By using these visualization techniques, I would be able to:
- Identify Patterns: Quickly spot trends, outliers, and relationships in the data.
- Communicate Effectively: Convey complex findings to stakeholders in an easily digestible format.
- Drive Decisions: Provide data-driven insights to make informed business decisions.
Analytical Execution Interview - Practice Cases:
Case 1: Meta Quest Store - Declining Average Revenue Per User (ARPU)
Scenario: The Meta Quest Store is the primary platform for users to purchase and download VR games and apps for their Meta Quest headsets. Over the past quarter, the average revenue per user (ARPU) on the Quest Store has declined by 7% globally.
Interview Question: You are a Data Scientist on the Meta Quest Store team. How would you approach investigating this decline in ARPU? What are some key questions you would want to answer, what data would you analyze, and what hypotheses would you form to explain this trend?
Case 2: Instagram Shopping - Stagnant Adoption Rate
Scenario: Instagram Shopping allows businesses to create shoppable posts and stories, enabling users to purchase products directly within the Instagram app. Despite significant investment in developing and promoting this feature, the adoption rate of Instagram Shopping by eligible businesses in the U.S. has remained stagnant for the past two quarters.

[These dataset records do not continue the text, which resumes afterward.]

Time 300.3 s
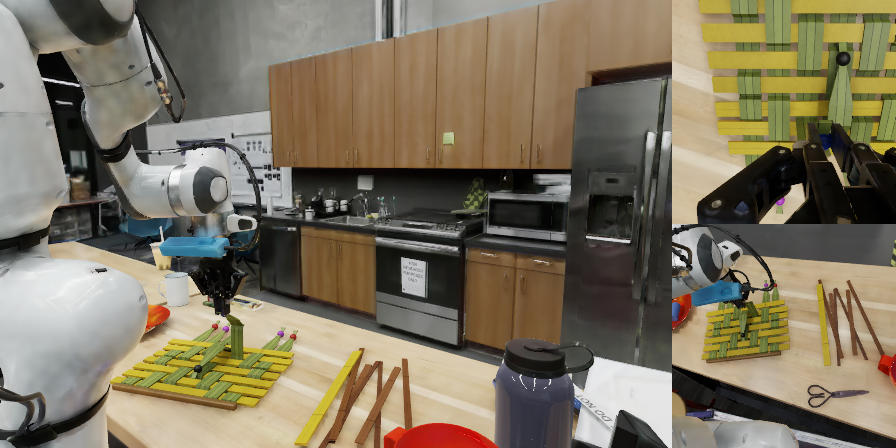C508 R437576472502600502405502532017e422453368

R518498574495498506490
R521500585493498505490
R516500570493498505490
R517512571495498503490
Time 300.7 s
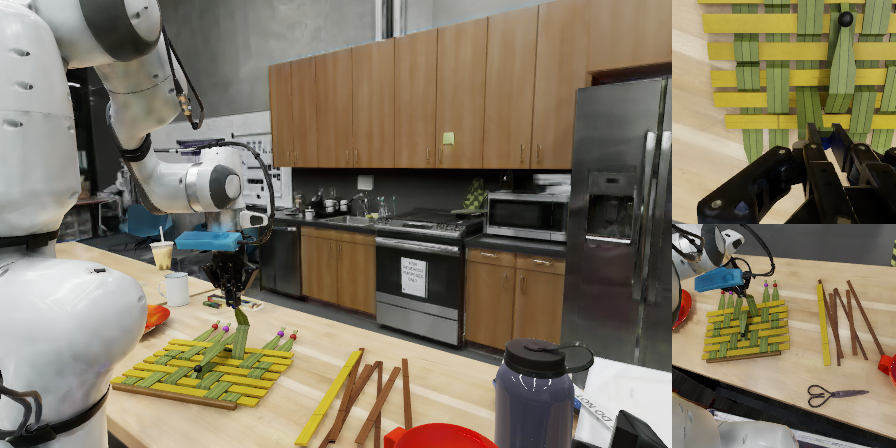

Interview Question: You are a Data Scientist on the Instagram Shopping team. How would you investigate the reasons behind this stagnant adoption rate? What key questions would you seek to answer, what data sources would you leverage, and what hypotheses would you form to explain this trend?
Case 3: Workplace from Meta - Decreased Active User Engagement in a Specific Industry
Scenario: Workplace from Meta is a communication and collaboration platform designed for businesses. While overall user engagement is healthy, we’ve observed a 15% decrease in active user engagement (measured by a composite score of posts, comments, messages, and reactions) among companies in the financial services industry in the EMEA region over the past two months.
Interview Question: You are a Data Scientist on the Workplace from Meta team. How would you approach investigating this decline in active user engagement within the financial services industry in EMEA? What are some of the key questions you would seek to answer, what data would you analyze, and what hypotheses would you form to explain this trend?